Dann spürt man, dass man wieder Teil des Ganzen ist – des Kosmos – und gleichzeitig auch mehr bei sich selbst ankommt. In unserer heutigen Welt wird das nämlich immer schwerer. Wir sind permanent übersättigt von Reizen, von Filtern, von dem Druck, ständig etwas darstellen zu müssen. Im Wald fällt all das weg. Da geht es nicht ums Judgen, da geht es nicht ums Perfekte – man darf einfach so sein, wie man ist. Und genau das ist für mich Into the Woods: Freude empfinden, staunen wie ein Kind und vielleicht auch mal heimlich einen Baum umarmen.

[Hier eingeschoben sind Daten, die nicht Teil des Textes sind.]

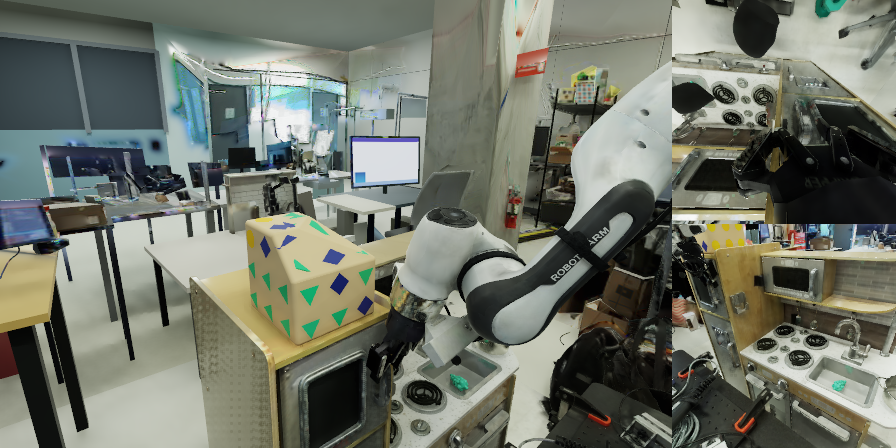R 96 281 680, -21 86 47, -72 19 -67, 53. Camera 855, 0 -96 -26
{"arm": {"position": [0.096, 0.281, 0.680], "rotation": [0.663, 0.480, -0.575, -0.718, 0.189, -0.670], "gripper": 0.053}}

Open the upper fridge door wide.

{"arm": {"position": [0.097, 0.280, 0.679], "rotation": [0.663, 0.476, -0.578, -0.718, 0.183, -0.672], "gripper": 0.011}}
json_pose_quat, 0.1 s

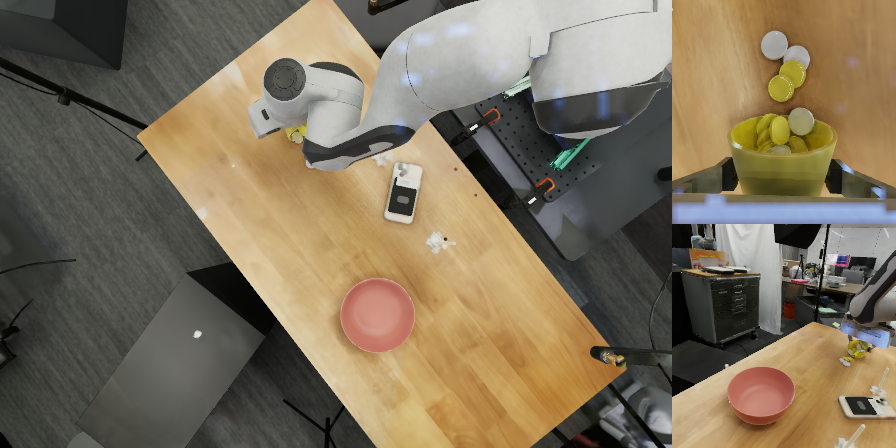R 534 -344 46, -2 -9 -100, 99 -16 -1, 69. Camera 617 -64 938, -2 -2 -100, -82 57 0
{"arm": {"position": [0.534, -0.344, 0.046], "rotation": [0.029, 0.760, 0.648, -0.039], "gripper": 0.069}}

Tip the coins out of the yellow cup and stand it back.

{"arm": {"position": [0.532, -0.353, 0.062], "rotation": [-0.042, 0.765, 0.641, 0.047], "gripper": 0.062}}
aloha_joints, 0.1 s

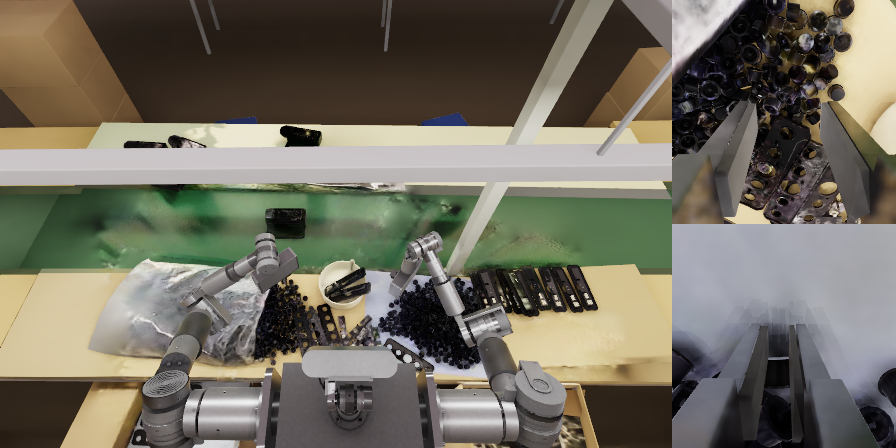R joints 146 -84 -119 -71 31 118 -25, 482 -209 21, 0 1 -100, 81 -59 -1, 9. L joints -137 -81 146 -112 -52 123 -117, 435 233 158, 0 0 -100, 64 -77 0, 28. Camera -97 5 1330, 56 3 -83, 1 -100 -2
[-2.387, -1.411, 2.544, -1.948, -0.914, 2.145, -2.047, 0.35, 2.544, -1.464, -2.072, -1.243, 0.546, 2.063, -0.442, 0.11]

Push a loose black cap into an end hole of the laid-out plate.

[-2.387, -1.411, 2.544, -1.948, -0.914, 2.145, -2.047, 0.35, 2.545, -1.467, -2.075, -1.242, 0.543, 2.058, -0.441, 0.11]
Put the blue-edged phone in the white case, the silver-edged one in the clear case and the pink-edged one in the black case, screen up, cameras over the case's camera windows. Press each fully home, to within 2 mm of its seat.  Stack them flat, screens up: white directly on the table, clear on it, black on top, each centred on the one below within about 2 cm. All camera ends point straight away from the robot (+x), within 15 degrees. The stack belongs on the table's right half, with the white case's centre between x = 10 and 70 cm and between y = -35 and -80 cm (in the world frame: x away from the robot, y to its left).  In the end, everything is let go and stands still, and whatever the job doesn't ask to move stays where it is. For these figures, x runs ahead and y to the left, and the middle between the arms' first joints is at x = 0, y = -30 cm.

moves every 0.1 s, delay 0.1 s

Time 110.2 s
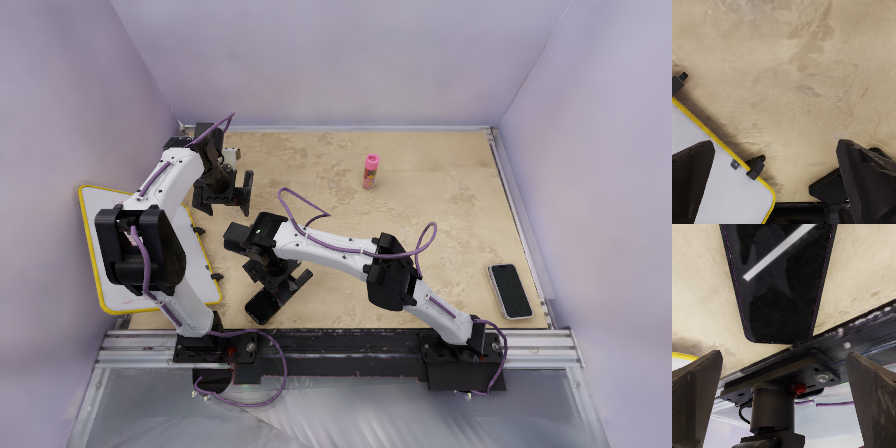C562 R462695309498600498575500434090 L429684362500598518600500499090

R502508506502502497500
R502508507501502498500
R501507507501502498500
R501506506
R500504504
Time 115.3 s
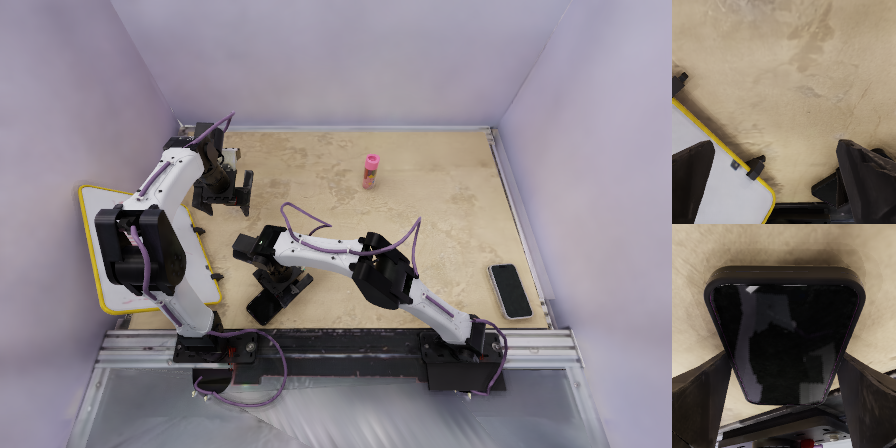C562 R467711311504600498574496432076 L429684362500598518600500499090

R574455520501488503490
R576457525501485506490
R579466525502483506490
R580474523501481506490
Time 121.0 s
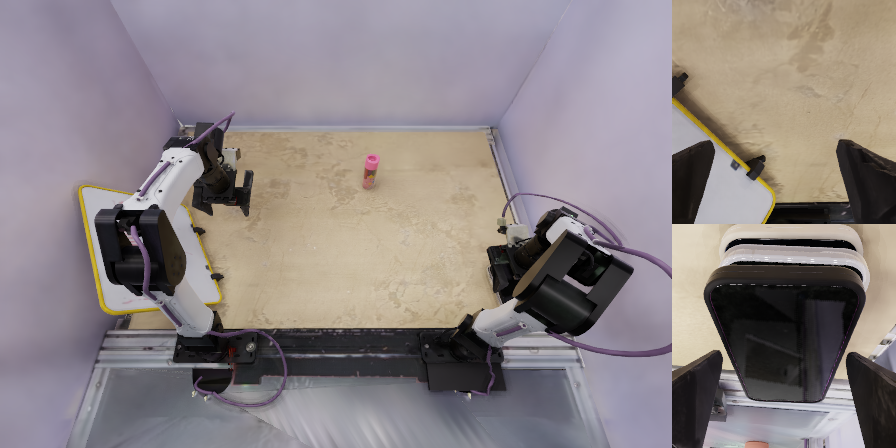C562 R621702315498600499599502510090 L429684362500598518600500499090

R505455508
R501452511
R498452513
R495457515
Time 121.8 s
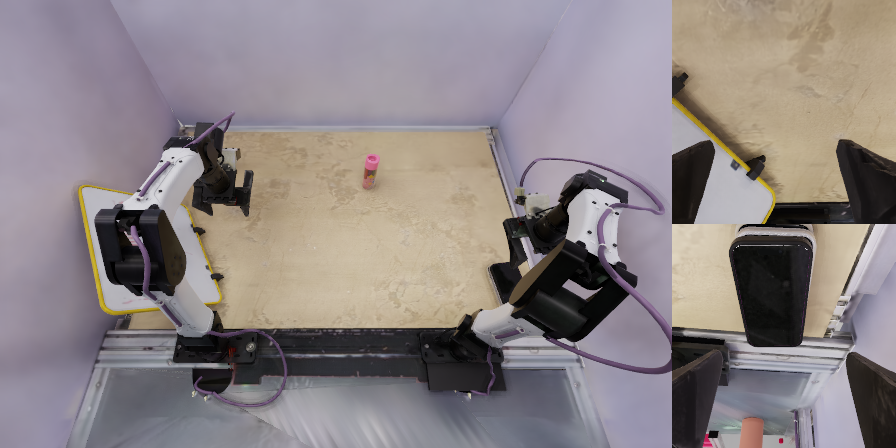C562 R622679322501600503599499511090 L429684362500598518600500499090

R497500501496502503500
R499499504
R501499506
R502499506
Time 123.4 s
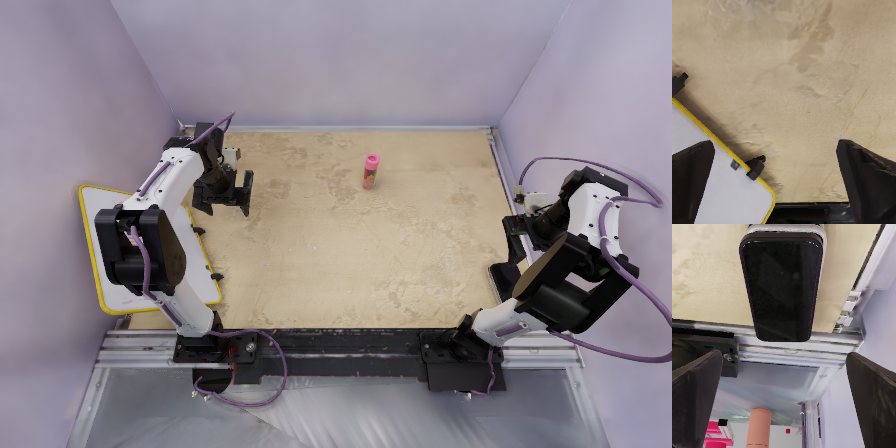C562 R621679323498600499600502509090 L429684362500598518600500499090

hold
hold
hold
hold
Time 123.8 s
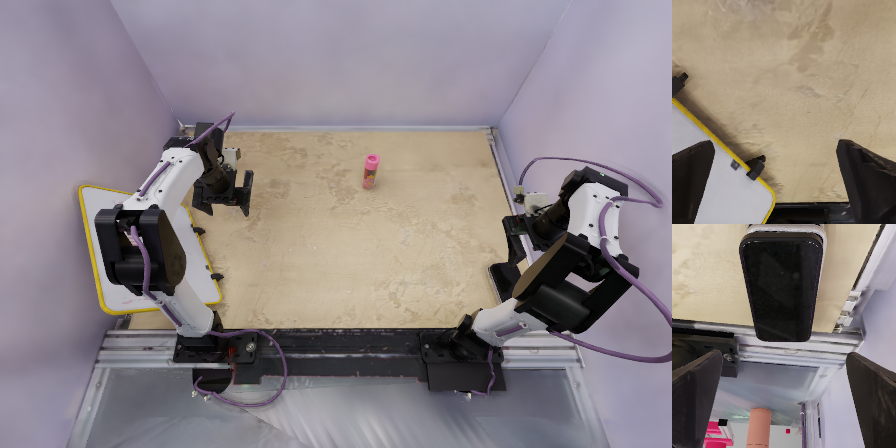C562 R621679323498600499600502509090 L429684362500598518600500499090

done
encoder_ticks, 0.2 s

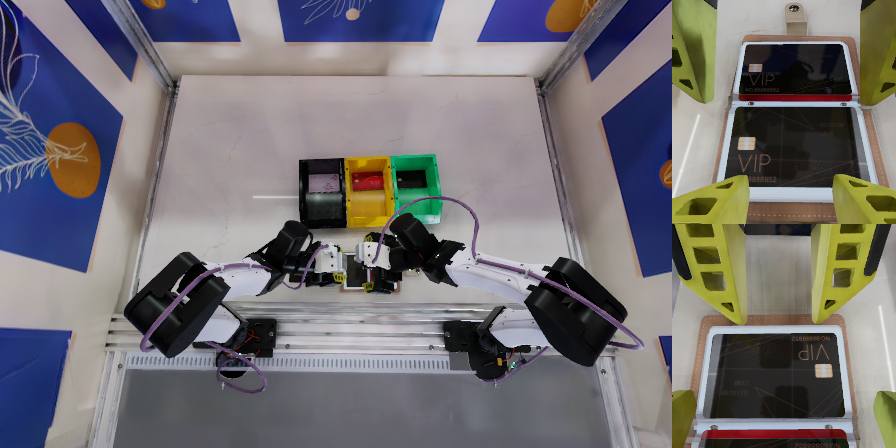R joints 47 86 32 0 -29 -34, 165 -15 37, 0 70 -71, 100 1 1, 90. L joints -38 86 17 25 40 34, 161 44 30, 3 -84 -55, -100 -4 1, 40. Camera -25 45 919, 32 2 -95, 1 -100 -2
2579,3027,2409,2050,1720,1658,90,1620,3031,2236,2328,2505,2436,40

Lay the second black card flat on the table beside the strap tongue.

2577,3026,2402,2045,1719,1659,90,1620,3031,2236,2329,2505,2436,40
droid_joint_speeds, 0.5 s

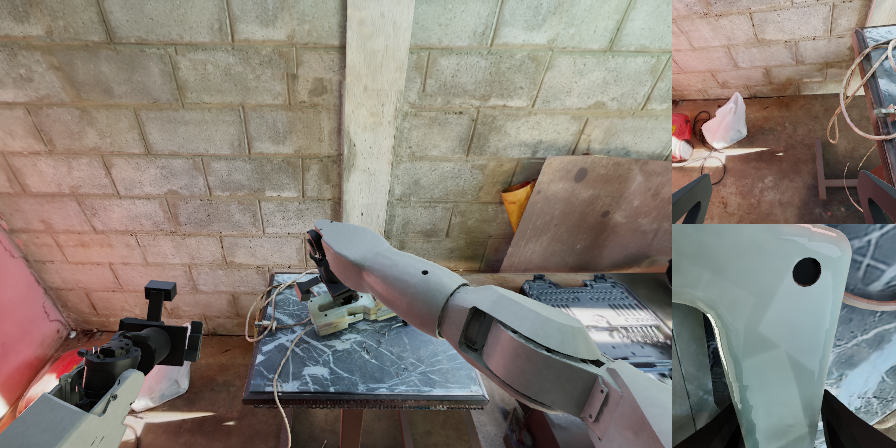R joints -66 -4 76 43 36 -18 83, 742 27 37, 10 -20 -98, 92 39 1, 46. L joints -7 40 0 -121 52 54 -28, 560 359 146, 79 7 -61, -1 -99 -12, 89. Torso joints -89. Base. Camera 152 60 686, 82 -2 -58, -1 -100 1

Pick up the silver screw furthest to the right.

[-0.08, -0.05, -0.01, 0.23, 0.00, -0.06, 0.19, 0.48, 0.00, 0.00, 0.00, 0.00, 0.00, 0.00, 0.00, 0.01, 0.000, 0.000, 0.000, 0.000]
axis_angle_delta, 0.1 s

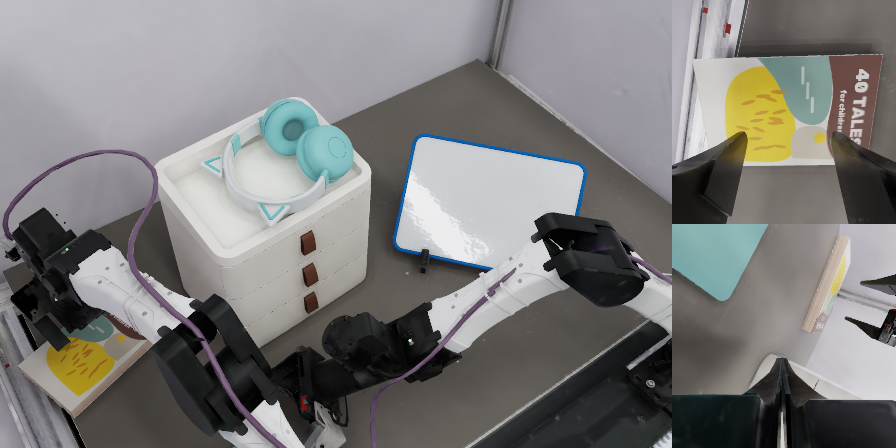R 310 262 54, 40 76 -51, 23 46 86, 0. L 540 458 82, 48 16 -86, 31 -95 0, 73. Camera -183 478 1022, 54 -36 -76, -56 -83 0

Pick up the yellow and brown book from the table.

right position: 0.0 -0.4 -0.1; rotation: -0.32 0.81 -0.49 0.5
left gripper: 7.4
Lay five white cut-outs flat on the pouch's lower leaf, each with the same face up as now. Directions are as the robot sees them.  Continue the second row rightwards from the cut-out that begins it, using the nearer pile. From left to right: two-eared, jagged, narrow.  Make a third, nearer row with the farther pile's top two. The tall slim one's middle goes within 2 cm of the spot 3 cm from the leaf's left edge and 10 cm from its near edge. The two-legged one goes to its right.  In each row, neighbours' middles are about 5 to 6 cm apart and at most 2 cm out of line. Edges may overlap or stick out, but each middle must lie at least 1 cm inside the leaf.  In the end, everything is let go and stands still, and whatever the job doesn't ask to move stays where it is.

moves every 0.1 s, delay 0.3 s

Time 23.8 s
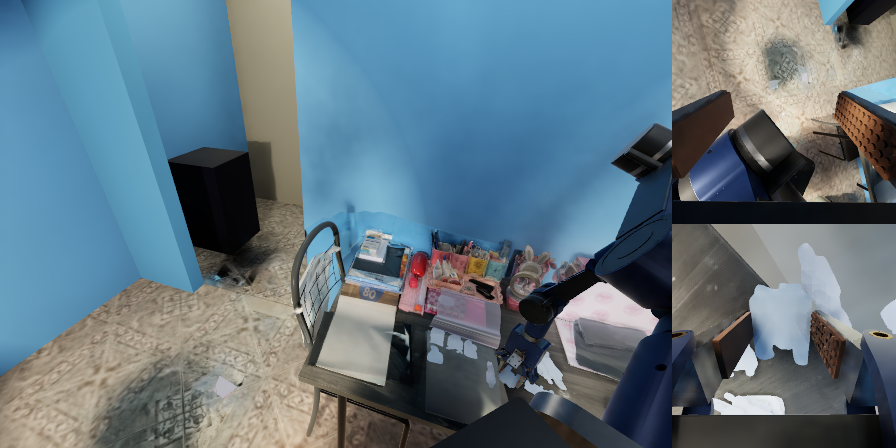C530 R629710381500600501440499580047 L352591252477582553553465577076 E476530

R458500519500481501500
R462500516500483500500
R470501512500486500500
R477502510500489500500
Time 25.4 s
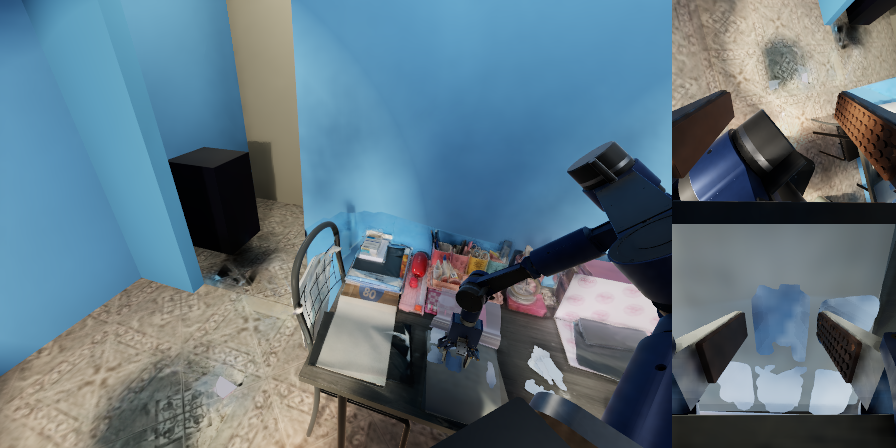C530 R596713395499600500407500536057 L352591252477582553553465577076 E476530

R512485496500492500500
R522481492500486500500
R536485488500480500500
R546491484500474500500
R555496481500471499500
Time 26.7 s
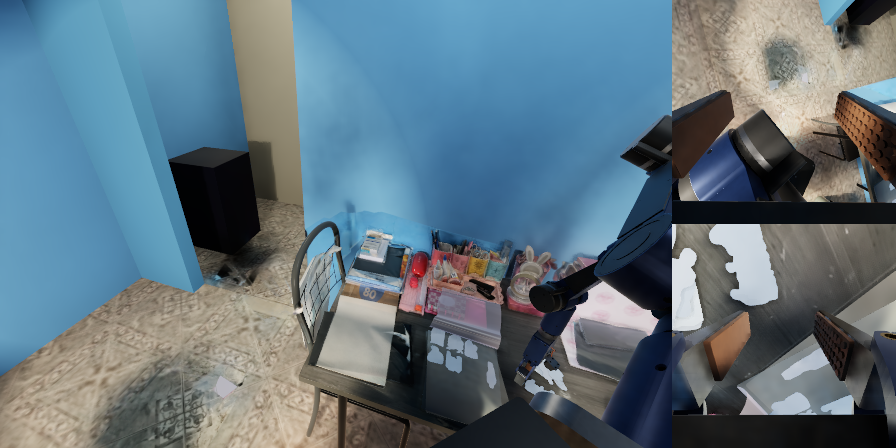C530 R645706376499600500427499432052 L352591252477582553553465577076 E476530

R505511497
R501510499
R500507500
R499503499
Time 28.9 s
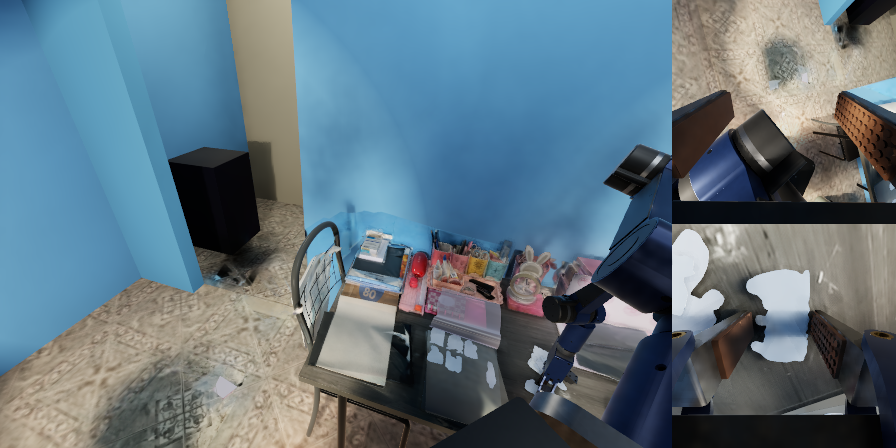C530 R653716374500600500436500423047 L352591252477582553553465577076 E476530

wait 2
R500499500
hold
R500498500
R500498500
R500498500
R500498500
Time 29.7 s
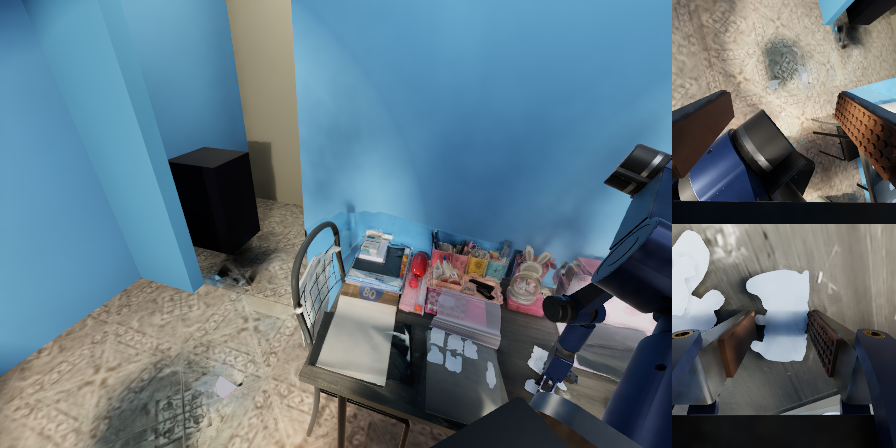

Wie verdienst Du Dein Geld?
Ich habe verschiedene Standbeine. Zum einen gebe ich Workshops, außerdem verkaufe ich meine Kunst und mein Merch – also vor allem Kleidung. Dazu bin ich als Speaker unterwegs, trete in Museen auf und gestalte Veranstaltungen. Ich arbeite auch als Kursleiter für Waldbaden. All diese Säulen zusammen machen am Ende mein Einkommen aus. Zusätzlich baue ich meinen YouTube-Kanal weiter auf. Da kommt schon ein bisschen Geld rein, aber es ist noch nicht die große Einnahmequelle – das soll sich in Zukunft aber ändern.
Was macht Dich glücklich?
Glücklich machen mich vor allem Wald und Bäume – und die Ruhe, die ich dort finde. Für mich sein zu können. Zeit mit meinen liebsten Freunden und meiner Frau zu verbringen. Nicht ständig getrieben oder gestresst zu sein, niemandem gerecht werden zu müssen, sondern einfach nur sein zu dürfen. Genau das macht mich glücklich.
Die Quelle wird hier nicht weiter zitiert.